Siz ve eşiniz aynı sözcükleri kullanıyor olsanız bile çoğu kez kendinizi farklı bir dil konuşuyormuş gibi hissedersiniz. Herkes, eşini kendi konuştuğu dilin doğru olduğu varsayımına dayanarak yargılar: ‘Yine neden konuşmuyorsun’ diyen kadına kocası ‘ Ne oldu yine konuşmaya başladın’ diyebilir.
Evlilik terapisi ve aile terapisi aynı şey midir?
Evlilik terapisi, evlilikle ilgili sorunların çözümüne yöneliktir ve eşlerle yapılır. ‘Aile Terapisi’ kavramı biraz daha geniş kapsamlıdır; bireysel terapi görenlerin iyileşmelerinde aile yapısının öneminin farkedilmesiyle ortaya çıkan bir psikoterapi şeklidir. Yeniden sorunlu aile ortamına dönen psikiyatrik hastalardaki kötüleşmenin, onları izleyen profesyoneller tarafından gözlenmesi ile aile terapisi yıllar içinde yapılandı ve gelişti.
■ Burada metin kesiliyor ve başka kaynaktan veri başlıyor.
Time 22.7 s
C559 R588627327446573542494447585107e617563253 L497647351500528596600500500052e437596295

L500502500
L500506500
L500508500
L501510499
Aile terapisi başta çocukluk ve ergenlik çağı sorunları, uyum bozuklukları, depresyon, yeme bozuklukları, alkol – madde bağımlılıkları ve şizofrenide olmak üzere geniş bir yelpazedeki psikiyatrik hastalara uygulanmaktadır. Çünkü bu hastalıklar ailedeki ve aile dinamiklerindeki dengeyi bozmaktadır.
Evli çiftlere öneriler
– Birbirinizle düzenli olarak konuşmayı alışkanlık haline getirin. Bunun için mümkünse bir periyod ve zaman belirleyin.
– Aşağıdakilere benzer soruları birbirinize ve kendinize sormaktan çekinmeyin:
– Benim yaptığım bazı şeyler seni rahatsız ediyor mu?
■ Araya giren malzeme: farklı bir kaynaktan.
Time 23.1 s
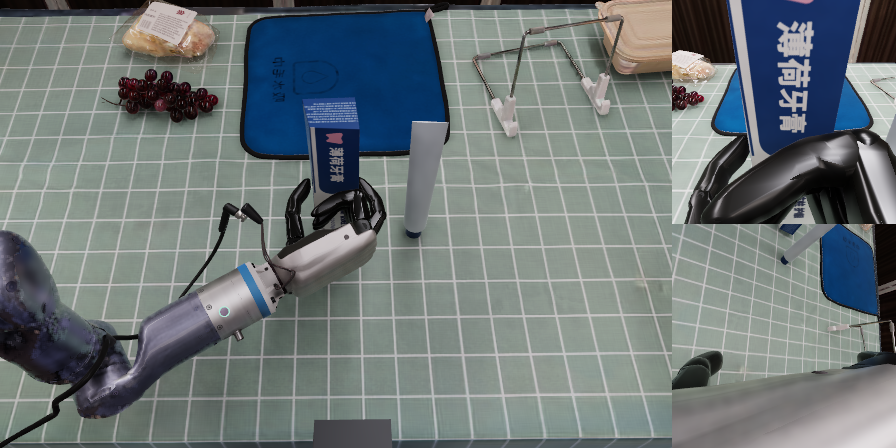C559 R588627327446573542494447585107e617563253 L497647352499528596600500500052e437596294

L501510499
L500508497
– Kendimiz ve birbirimiz için daha fazla neler yapabiliriz?
– Birlikte en son ne zaman gülüp eğlendik?
– Farklılıklarımızı birbirimizi rahatsız etmeden nasıl yaşayabiliriz?
– Bir konuda tartışmak zorunda kalırsanız sadece o anki sorunu ele alın, geçmiş dosyaları açmayın.
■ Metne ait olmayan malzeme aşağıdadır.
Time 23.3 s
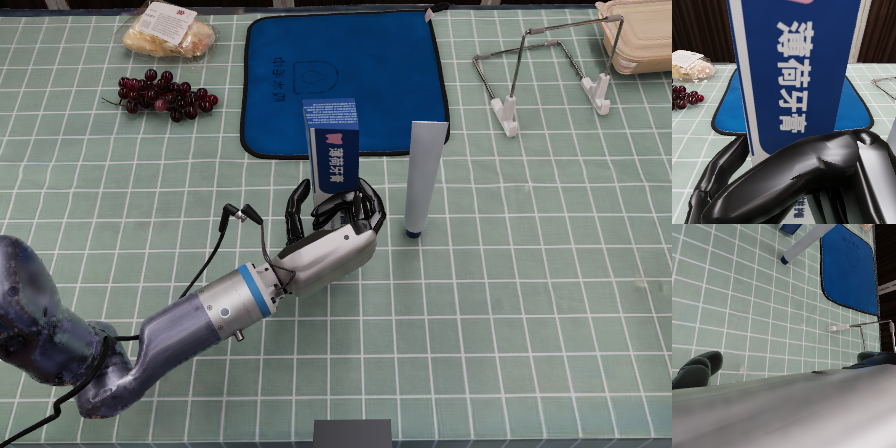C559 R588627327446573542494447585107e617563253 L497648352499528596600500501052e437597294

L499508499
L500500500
– Tartışma sırasında ‘Sen hep, sen her zaman, sen hiç’ gibi cümleler kullanmayın. Bu sorunu genelleştirir ve çözümü güçleştirir.
– Davranışı veya tutumu eleştiren, kişiye ve kişiliğe yönelik eleştirilerden kaçının.
– Gerektiğinde bir uzmana başvurarak profesyonel yardım almaktan çekinmeyin.